Warner Brothers / Via

Through a series of perfectly executed moves, the Joker sets up Harvey Dent as a martyr, rids Gotham of organized crime by destroying their cash flow, and then convinces Batman himself to retire (albeit in a completely shocking manner), proving that the eight years of peace we see at the beginning of The Dark Knight Rises weren't earned by some idiot vigilante in a rubber mask, but were bought about by the Joker's calculated chaos.

13. And Bane was not a villain in The Dark Knight Rises, but was in fact Batman's ally the whole time.

Warner Brothers / Via

Bane's motivations in The Dark Knight Rises are misunderstood. Bane's destruction of Gotham City is part of a complex plot to dismantle the League of Shadows and inspire Bruce Wayne to pass on the legacy of Batman to the city and the next generation.

14. The final step to making a Horcrux is...cannibalism.

Warner Brothers / Via

To make a long theory theory short, it takes more than killing someone to make a Horcrux, otherwise the Harry Potter universe would be lousy with the damned things. Voldemort must have done something a little more intimate to attach a portion of a victim's soul to a Horcrux. You know, like eating them.

15. The lamp peddler at the beginning of Aladdin is indeed the Genie.

Disney / Via

This theory is actually confirmed by the directors of the film. The lamp peddler telling the story of the movie is actually the Genie after he's been freed from servitude. (The veracity of the fan theory about the film taking place in a post-apocalyptic future, however, remains unresolved.)

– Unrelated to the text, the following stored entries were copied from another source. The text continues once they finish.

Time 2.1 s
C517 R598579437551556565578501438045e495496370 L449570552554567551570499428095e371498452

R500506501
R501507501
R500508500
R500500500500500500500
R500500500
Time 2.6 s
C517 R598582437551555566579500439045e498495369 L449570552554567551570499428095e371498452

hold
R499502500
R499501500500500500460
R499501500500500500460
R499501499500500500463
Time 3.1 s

16. Lime green represents evil in the Disney universe.


From Scar to Maleficent to Ursula, most villains in Disney movies are surrounded by wisps of green smoke, streaks of green electricity, or plumes of green flame. If you find yourself in a Disney film, and things start to look a little lime green, get the hell out of there.

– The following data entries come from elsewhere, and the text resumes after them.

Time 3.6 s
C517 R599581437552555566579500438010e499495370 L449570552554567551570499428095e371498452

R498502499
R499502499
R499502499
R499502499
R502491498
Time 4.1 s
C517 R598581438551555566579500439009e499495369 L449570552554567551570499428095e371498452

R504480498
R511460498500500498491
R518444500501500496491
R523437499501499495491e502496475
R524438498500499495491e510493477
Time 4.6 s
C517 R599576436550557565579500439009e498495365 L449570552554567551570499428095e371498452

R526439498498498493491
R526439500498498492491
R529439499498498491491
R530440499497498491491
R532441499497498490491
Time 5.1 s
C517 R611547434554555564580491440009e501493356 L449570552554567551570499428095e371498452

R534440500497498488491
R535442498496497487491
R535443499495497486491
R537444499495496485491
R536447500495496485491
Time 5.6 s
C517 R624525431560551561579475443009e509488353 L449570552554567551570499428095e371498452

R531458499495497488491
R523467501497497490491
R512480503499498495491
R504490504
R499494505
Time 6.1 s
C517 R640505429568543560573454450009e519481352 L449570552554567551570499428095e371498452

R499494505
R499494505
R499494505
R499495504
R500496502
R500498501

17. Pigeon Man from Hey, Arnold! committed suicide in front of Arnold.

Nickelodeon / Via

At the end of a memorable episode of Hey, Arnold!, Arnold's good friend Pigeon Man is lifted into the sky by his own pigeons, and flown into a heavenly sunset. It's a poetic scene, but because Pigeon Man's coops had just been destroyed and his pigeons scattered, the beautiful vision may have been invented by Arnold's traumatized mind, which was actually witnessing a man jumping off a roof to his death.

18. The Dementors are so interested in Harry Potter because he has 1.125 of a soul.

Warner Brothers / Via

Dementors feed off peoples' souls. Harry has an eighth of Voldemort's soul attached to his. That makes Harry an extra-tasty morsel in the non-eyes of the Dementors.

19. Casper the Friendly Ghost is actually super-fucking scary-looking.

Harvey Comics / Silver Nitrate Pictures / Via

In the cartoons, when people see Casper, they run screaming. But he's basically a floating marshmallow with a face, so why are people so afraid him? It's because the cutesy version of Casper is how he sees himself, while the rest of the world sees an awful and twisted dead child.

20. In the movie The Shawshank Redemption, Andy is a guilty fucking sociopath.

Castle Rock Entertainment / Via

Andy Dufresne was not an innocent man falsely incarcerated at Shawshank who was beholden to an evil warden, but was in fact a cold-hearted murderer who definitely killed his wife. He was a manipulative sociopath, who played his "best friend" Red and many other like pieces on a chessboard to secure his freedom and escape justice.

21. James Bond's balls got all messed up in Casino Royale, which is why he never gets anyone pregnant.

MGM / Via

Casino Royale is the first sequential Bond film, and in it Daniel Craig's Bond character gets his bits and pieces brutally walloped by Mads Mikkelsen's Le Chiffre. In every Bond movie since (so, all of them) Bond sleeps with numerous women without knocking any of them up. That's probably because James' Golden Gun is shooting blanks, if you catch our drift.